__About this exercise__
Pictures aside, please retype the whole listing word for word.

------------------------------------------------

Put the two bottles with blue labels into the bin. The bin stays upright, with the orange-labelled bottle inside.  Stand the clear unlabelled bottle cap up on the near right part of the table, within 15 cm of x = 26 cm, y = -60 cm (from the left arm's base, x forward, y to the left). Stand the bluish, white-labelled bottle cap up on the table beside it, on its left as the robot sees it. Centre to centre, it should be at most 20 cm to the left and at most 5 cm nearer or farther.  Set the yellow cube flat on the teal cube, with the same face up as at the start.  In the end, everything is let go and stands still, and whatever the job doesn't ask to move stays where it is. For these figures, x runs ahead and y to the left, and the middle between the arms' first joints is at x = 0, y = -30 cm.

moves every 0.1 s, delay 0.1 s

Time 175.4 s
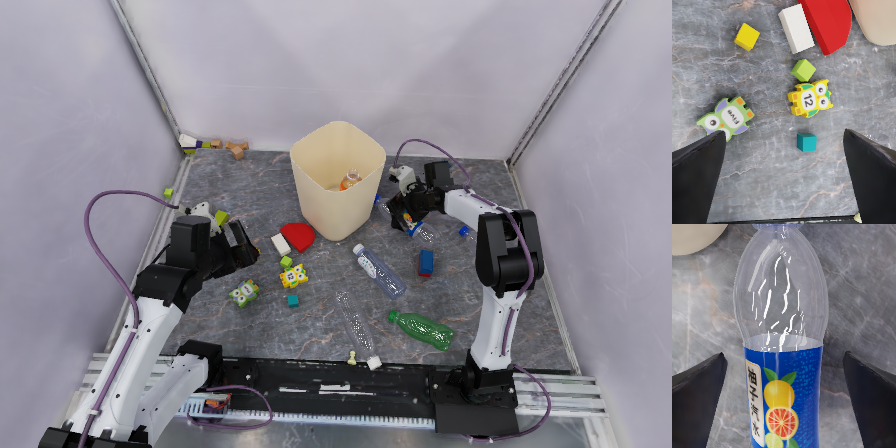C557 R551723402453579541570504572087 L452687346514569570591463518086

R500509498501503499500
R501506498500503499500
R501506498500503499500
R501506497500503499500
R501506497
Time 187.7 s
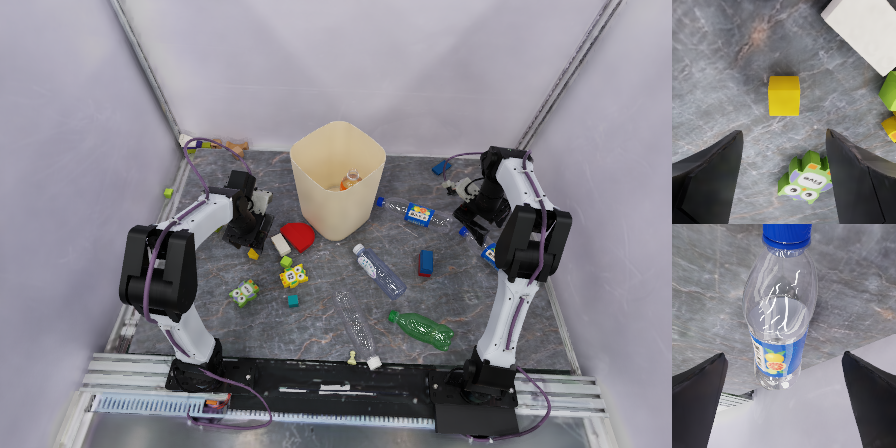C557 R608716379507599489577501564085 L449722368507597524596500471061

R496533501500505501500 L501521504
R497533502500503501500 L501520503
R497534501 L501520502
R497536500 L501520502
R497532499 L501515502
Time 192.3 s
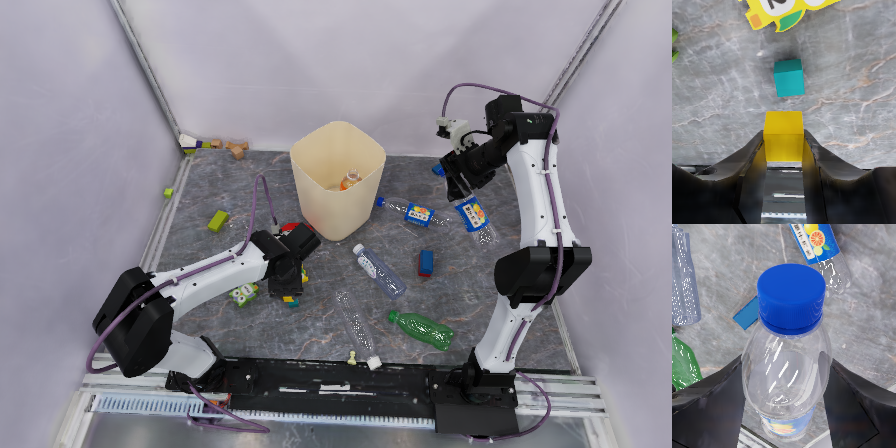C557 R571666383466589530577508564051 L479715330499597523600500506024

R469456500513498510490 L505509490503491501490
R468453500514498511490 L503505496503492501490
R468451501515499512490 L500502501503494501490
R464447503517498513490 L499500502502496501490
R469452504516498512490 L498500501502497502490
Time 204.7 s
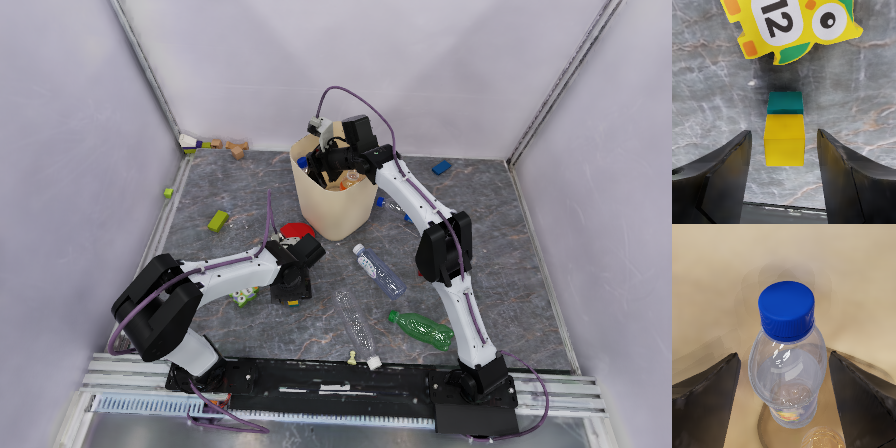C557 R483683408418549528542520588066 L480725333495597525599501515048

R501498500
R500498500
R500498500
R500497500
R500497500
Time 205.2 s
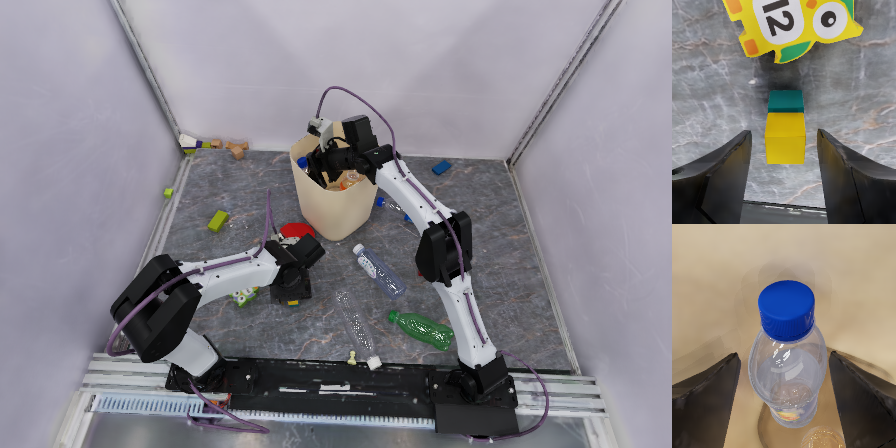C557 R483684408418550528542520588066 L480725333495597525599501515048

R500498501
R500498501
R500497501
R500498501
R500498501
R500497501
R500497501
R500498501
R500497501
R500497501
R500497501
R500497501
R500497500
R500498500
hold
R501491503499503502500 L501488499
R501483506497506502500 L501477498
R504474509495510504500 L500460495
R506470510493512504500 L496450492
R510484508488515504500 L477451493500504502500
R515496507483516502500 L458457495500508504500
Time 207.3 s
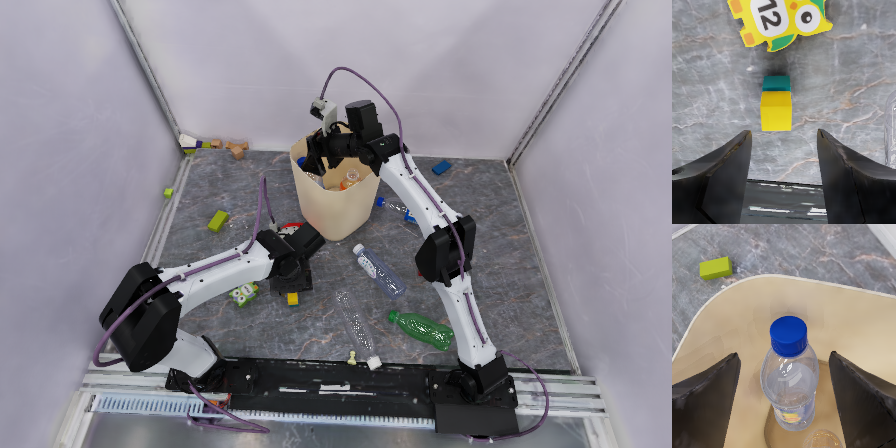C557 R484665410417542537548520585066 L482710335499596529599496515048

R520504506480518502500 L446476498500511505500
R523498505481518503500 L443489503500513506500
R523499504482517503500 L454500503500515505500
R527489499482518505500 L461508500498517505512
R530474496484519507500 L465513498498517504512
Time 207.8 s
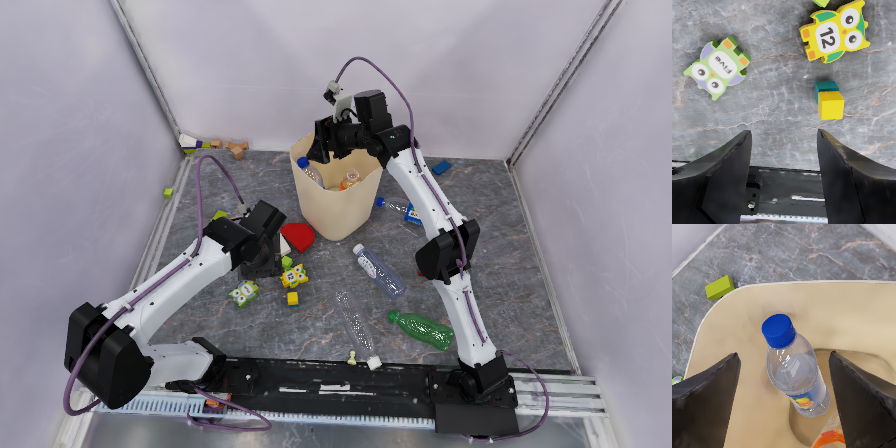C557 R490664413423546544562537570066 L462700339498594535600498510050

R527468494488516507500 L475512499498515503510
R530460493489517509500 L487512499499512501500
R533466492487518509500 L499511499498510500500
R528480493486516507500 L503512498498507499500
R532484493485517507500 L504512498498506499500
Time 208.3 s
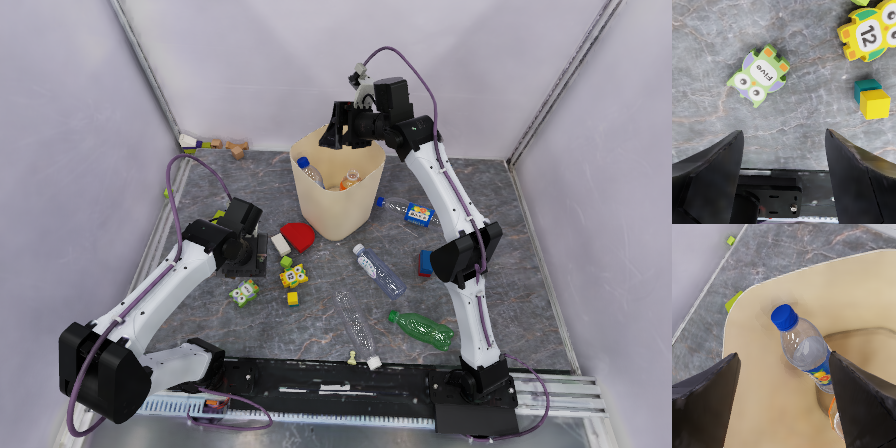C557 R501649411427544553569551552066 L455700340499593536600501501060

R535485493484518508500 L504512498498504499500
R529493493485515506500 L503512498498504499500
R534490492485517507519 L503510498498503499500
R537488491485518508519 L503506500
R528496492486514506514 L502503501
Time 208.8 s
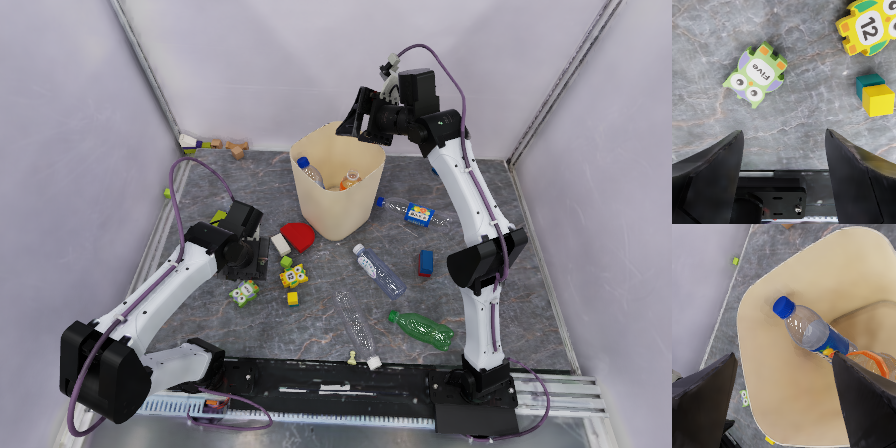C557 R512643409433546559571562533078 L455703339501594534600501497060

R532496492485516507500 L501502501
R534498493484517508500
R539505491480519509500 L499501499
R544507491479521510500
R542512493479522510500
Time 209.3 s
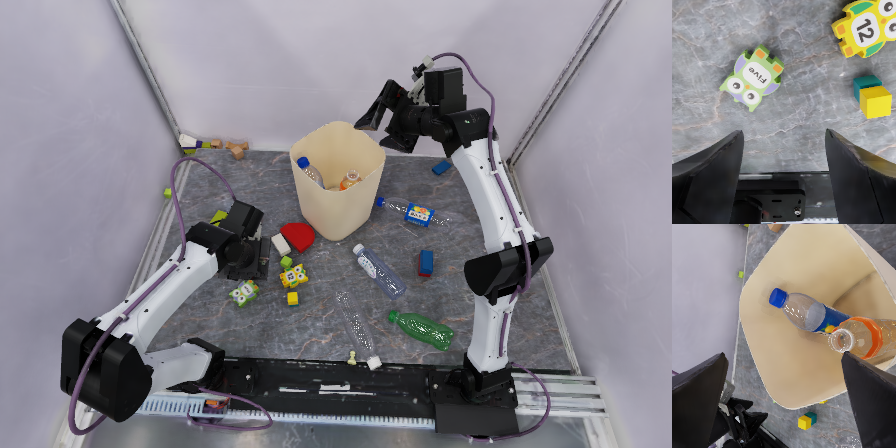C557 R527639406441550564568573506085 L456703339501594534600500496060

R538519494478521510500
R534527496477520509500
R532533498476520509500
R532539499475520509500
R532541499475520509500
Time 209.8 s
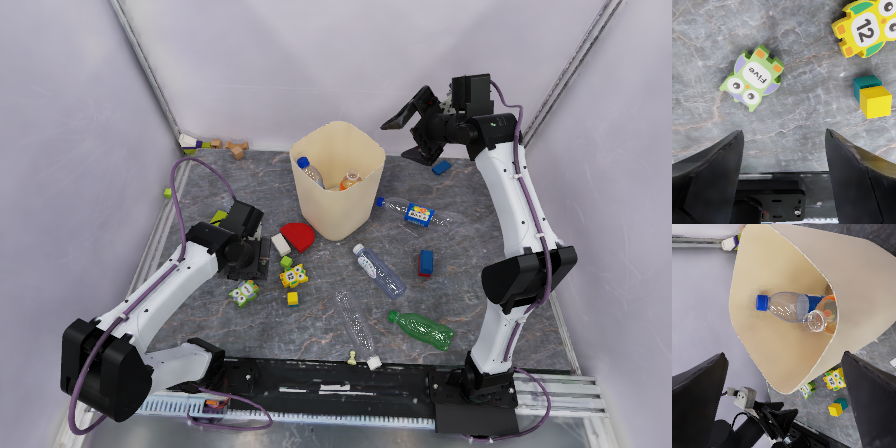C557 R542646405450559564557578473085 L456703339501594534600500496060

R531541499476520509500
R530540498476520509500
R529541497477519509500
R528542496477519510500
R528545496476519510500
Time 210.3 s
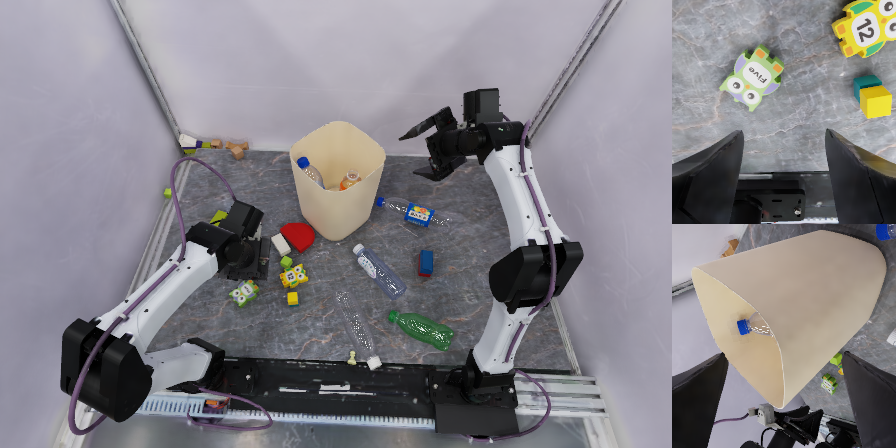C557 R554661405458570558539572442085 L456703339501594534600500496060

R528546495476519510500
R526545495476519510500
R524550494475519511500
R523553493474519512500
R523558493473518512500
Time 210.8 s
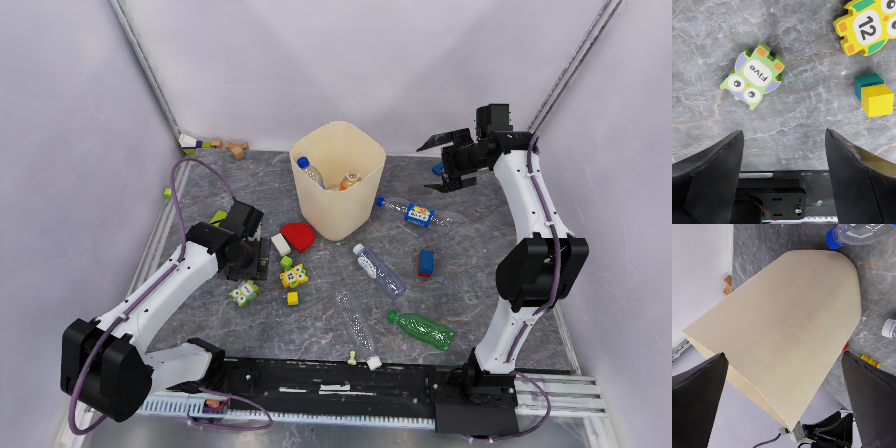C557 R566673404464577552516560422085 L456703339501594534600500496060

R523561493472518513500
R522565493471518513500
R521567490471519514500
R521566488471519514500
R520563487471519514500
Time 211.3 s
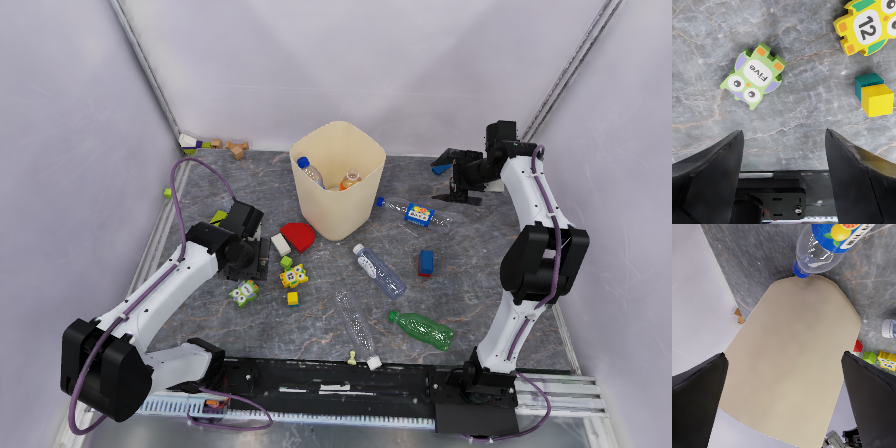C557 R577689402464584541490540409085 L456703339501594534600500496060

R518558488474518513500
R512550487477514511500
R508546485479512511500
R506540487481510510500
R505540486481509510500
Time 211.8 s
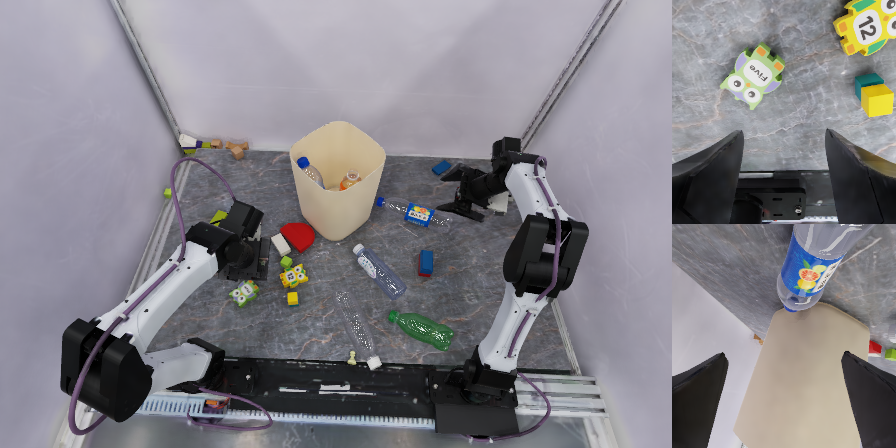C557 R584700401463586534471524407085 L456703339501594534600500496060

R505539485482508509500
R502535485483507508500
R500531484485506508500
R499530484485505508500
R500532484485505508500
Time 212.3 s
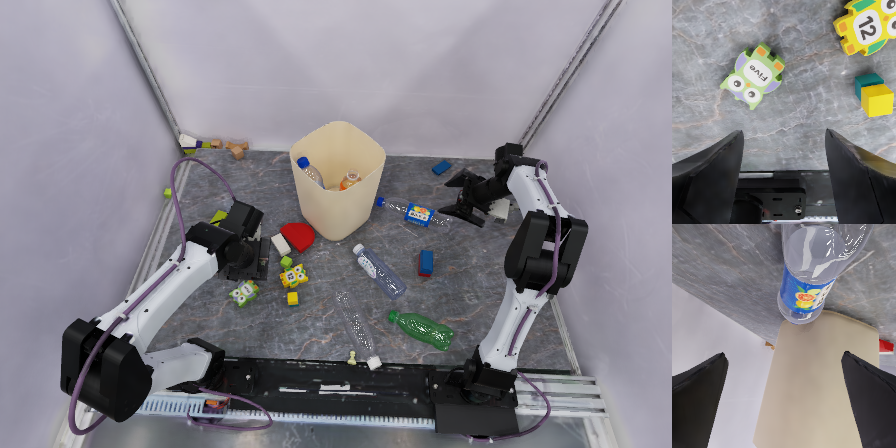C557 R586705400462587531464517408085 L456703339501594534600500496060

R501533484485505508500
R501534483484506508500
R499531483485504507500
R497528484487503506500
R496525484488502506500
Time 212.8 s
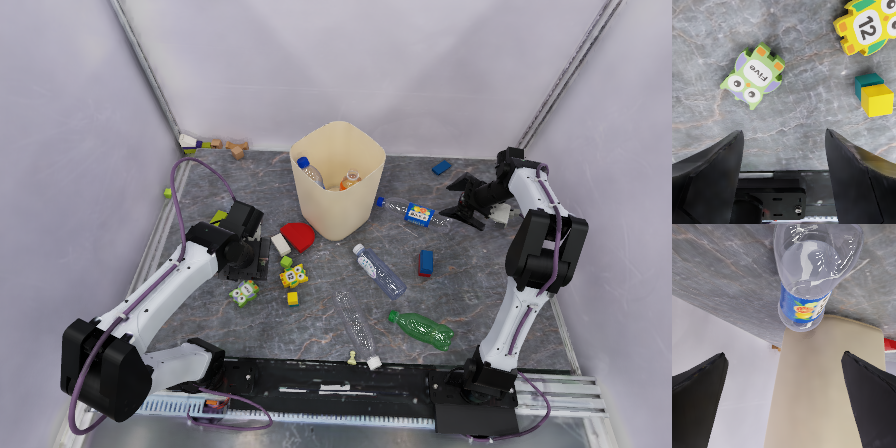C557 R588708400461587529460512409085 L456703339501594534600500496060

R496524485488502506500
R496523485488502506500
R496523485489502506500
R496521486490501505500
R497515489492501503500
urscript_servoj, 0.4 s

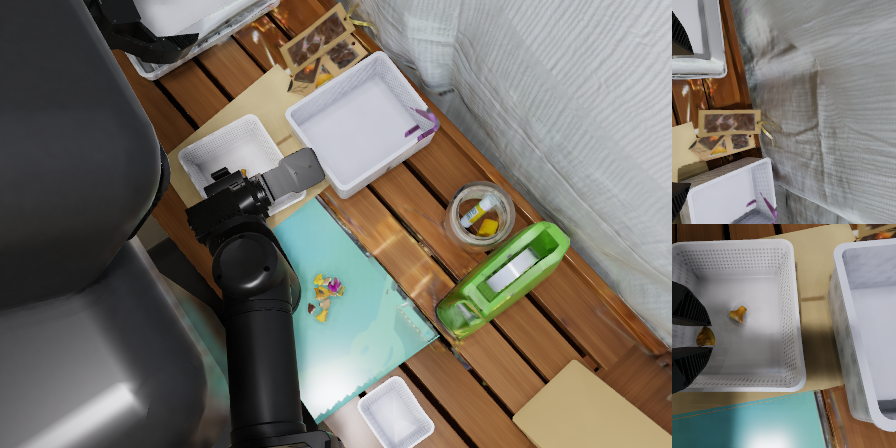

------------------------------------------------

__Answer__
Put the two bottles with blue labels into the bin. The bin stays upright, with the orange-labelled bottle inside.  Stand the clear unlabelled bottle cap up on the near right part of the table, within 15 cm of x = 26 cm, y = -60 cm (from the left arm's base, x forward, y to the left). Stand the bluish, white-labelled bottle cap up on the table beside it, on its left as the robot sees it. Centre to centre, it should be at most 20 cm to the left and at most 5 cm nearer or farther.  Set the yellow cube flat on the teal cube, with the same face up as at the start.  In the end, everything is let go and stands still, and whatever the job doesn't ask to move stays where it is. For these figures, x runs ahead and y to the left, and the middle between the arms' first joints is at x = 0, y = -30 cm.

moves every 0.1 s, delay 0.1 s

Time 175.4 s
C557 R551723402453579541570504572087 L452687346514569570591463518086

R500509498501503499500
R501506498500503499500
R501506498500503499500
R501506497500503499500
R501506497
Time 187.7 s
C557 R608716379507599489577501564085 L449722368507597524596500471061

R496533501500505501500 L501521504
R497533502500503501500 L501520503
R497534501 L501520502
R497536500 L501520502
R497532499 L501515502
Time 192.3 s
C557 R571666383466589530577508564051 L479715330499597523600500506024

R469456500513498510490 L505509490503491501490
R468453500514498511490 L503505496503492501490
R468451501515499512490 L500502501503494501490
R464447503517498513490 L499500502502496501490
R469452504516498512490 L498500501502497502490
Time 204.7 s
C557 R483683408418549528542520588066 L480725333495597525599501515048

R501498500
R500498500
R500498500
R500497500
R500497500
Time 205.2 s
C557 R483684408418550528542520588066 L480725333495597525599501515048

R500498501
R500498501
R500497501
R500498501
R500498501
R500497501
R500497501
R500498501
R500497501
R500497501
R500497501
R500497501
R500497500
R500498500
hold
R501491503499503502500 L501488499
R501483506497506502500 L501477498
R504474509495510504500 L500460495
R506470510493512504500 L496450492
R510484508488515504500 L477451493500504502500
R515496507483516502500 L458457495500508504500
Time 207.3 s
C557 R484665410417542537548520585066 L482710335499596529599496515048

R520504506480518502500 L446476498500511505500
R523498505481518503500 L443489503500513506500
R523499504482517503500 L454500503500515505500
R527489499482518505500 L461508500498517505512
R530474496484519507500 L465513498498517504512
Time 207.8 s
C557 R490664413423546544562537570066 L462700339498594535600498510050

R527468494488516507500 L475512499498515503510
R530460493489517509500 L487512499499512501500
R533466492487518509500 L499511499498510500500
R528480493486516507500 L503512498498507499500
R532484493485517507500 L504512498498506499500
Time 208.3 s
C557 R501649411427544553569551552066 L455700340499593536600501501060

R535485493484518508500 L504512498498504499500
R529493493485515506500 L503512498498504499500
R534490492485517507519 L503510498498503499500
R537488491485518508519 L503506500
R528496492486514506514 L502503501
Time 208.8 s
C557 R512643409433546559571562533078 L455703339501594534600501497060

R532496492485516507500 L501502501
R534498493484517508500
R539505491480519509500 L499501499
R544507491479521510500
R542512493479522510500
Time 209.3 s
C557 R527639406441550564568573506085 L456703339501594534600500496060

R538519494478521510500
R534527496477520509500
R532533498476520509500
R532539499475520509500
R532541499475520509500
Time 209.8 s
C557 R542646405450559564557578473085 L456703339501594534600500496060

R531541499476520509500
R530540498476520509500
R529541497477519509500
R528542496477519510500
R528545496476519510500
Time 210.3 s
C557 R554661405458570558539572442085 L456703339501594534600500496060

R528546495476519510500
R526545495476519510500
R524550494475519511500
R523553493474519512500
R523558493473518512500
Time 210.8 s
C557 R566673404464577552516560422085 L456703339501594534600500496060

R523561493472518513500
R522565493471518513500
R521567490471519514500
R521566488471519514500
R520563487471519514500
Time 211.3 s
C557 R577689402464584541490540409085 L456703339501594534600500496060

R518558488474518513500
R512550487477514511500
R508546485479512511500
R506540487481510510500
R505540486481509510500
Time 211.8 s
C557 R584700401463586534471524407085 L456703339501594534600500496060

R505539485482508509500
R502535485483507508500
R500531484485506508500
R499530484485505508500
R500532484485505508500
Time 212.3 s
C557 R586705400462587531464517408085 L456703339501594534600500496060

R501533484485505508500
R501534483484506508500
R499531483485504507500
R497528484487503506500
R496525484488502506500
Time 212.8 s
C557 R588708400461587529460512409085 L456703339501594534600500496060

R496524485488502506500
R496523485488502506500
R496523485489502506500
R496521486490501505500
R497515489492501503500
urscript_servoj, 0.4 s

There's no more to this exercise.